What’s In It For Me? Everyone is hard-wired to care about themselves. Even you.
So, don’t take it personally when a potential new hire takes a job down the road that pays more. They’re just looking after their own interests.
“There's blood on the streets when it comes to labor, and they're getting great offers,” McFarlane says. “When they operate in their own self-interest, let's remove the emotional baggage about that and understand it's not personal, it just is what it is.”
One-on-Ones and the Power of Positive Feedback
Approach one-on-ones with employees as a time to talk about performance and understand the person, rather than try to label them and put them in a box. Look for more than what’s wrong. Find things you like and praise them for it.
Good managers also give regular, positive feedback that’s authentic, and not simple platitudes. They make positive feedback specific, timely, and direct, and find ways to celebrate the success with the entire team.
“By and large, people are three times more likely to quit if they go unrecognized,” McFarlane says.
In fact, one study found the greatest difference between the most and least successful teams is the ratio of positive comments to negative ones:
Highest performing teams had an average ratio of almost six positive feedback comments to one negative.
Middle performing teams had an average ratio of almost two positive feedback comments to one negative.
Lowest performing teams had almost three negative comments for every one positive one.
“Here's what separates great leaders from good managers: They understand they don't get to define what was positive and what was negative. That's the role of the person receiving that feedback,” McFarlane says.
Neutral feedback can seem negative, because we all want incredible, awesome feedback.
For instance, recognize a tech when they stay late to help a customer, then share that success the next day with the rest of the team. It will be specific, timely, and direct. “It’s kind of like a superpower,” McFarlane says.
Keep in mind, however, that most skilled tradesmen won’t tell you they want positive feedback. But it’s your job to provide it.
“When it's business as usual, and we're not being proactive and leading from our values, then yeah, you're going to have attrition,” McFarlane says. “What kind of self-respecting, kick-ass installer is going to be like, ‘Hey, man, I developed feelings last night, can you tell me I'm awesome?’ It's not real.”
What is a leader’s role in unlocking an employee’s true potential?
Prove How Much They Know—Not You
No Making Fun of Anybody
Make Them a Hero
“The communication of knowledge and understanding, it's all about connecting ideas relative to something the person you're talking to already knows,” McFarlane says. “We need to understand what they know about our vision, identify the gap, and then share those things they don't yet understand in ways they can.”
To do that, he suggests following these 3 Rs:
Repeat. Repeat the question/statement, so everyone can hear it.
Redirect. Redirect it to someone else in the room and be prepared to call on people.
Restate. Restate the answers they came up with or rephrase to provide the correct answer.
For example, a new tech might ask a question about a specific issue during a service meeting. You ask the room if anyone else experienced the same issue, then redirect the question to a more experienced tech. When they offer a solution, restate it so everyone learns.

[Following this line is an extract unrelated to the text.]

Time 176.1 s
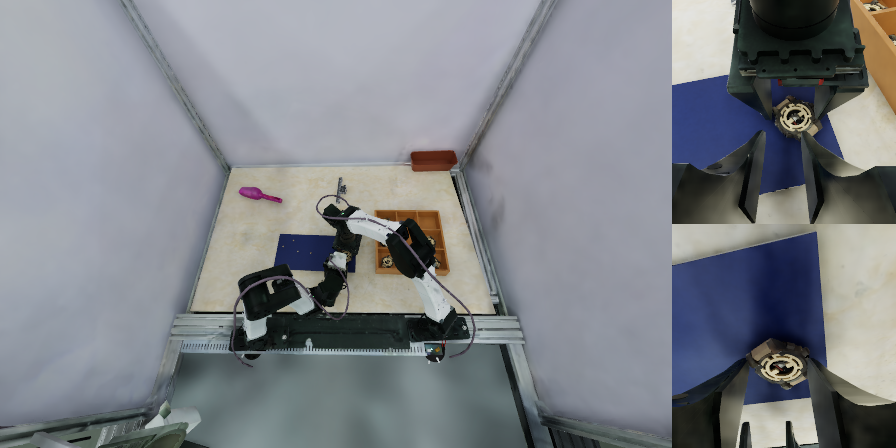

“The nut of it is, you create engagement by being engaging,” McFarlane says.
Finally, leadership in 3 steps:
Lead with questions.
Dig into the answers.
Set goals around the solutions.
“Now, you've created an opportunity for engagement, for understanding, and they've created their own goals,” McFarlane explains. “All you are is the gentle hands on the wet clay. They made the vase. It's their vase, you're just helping sculpt the process.”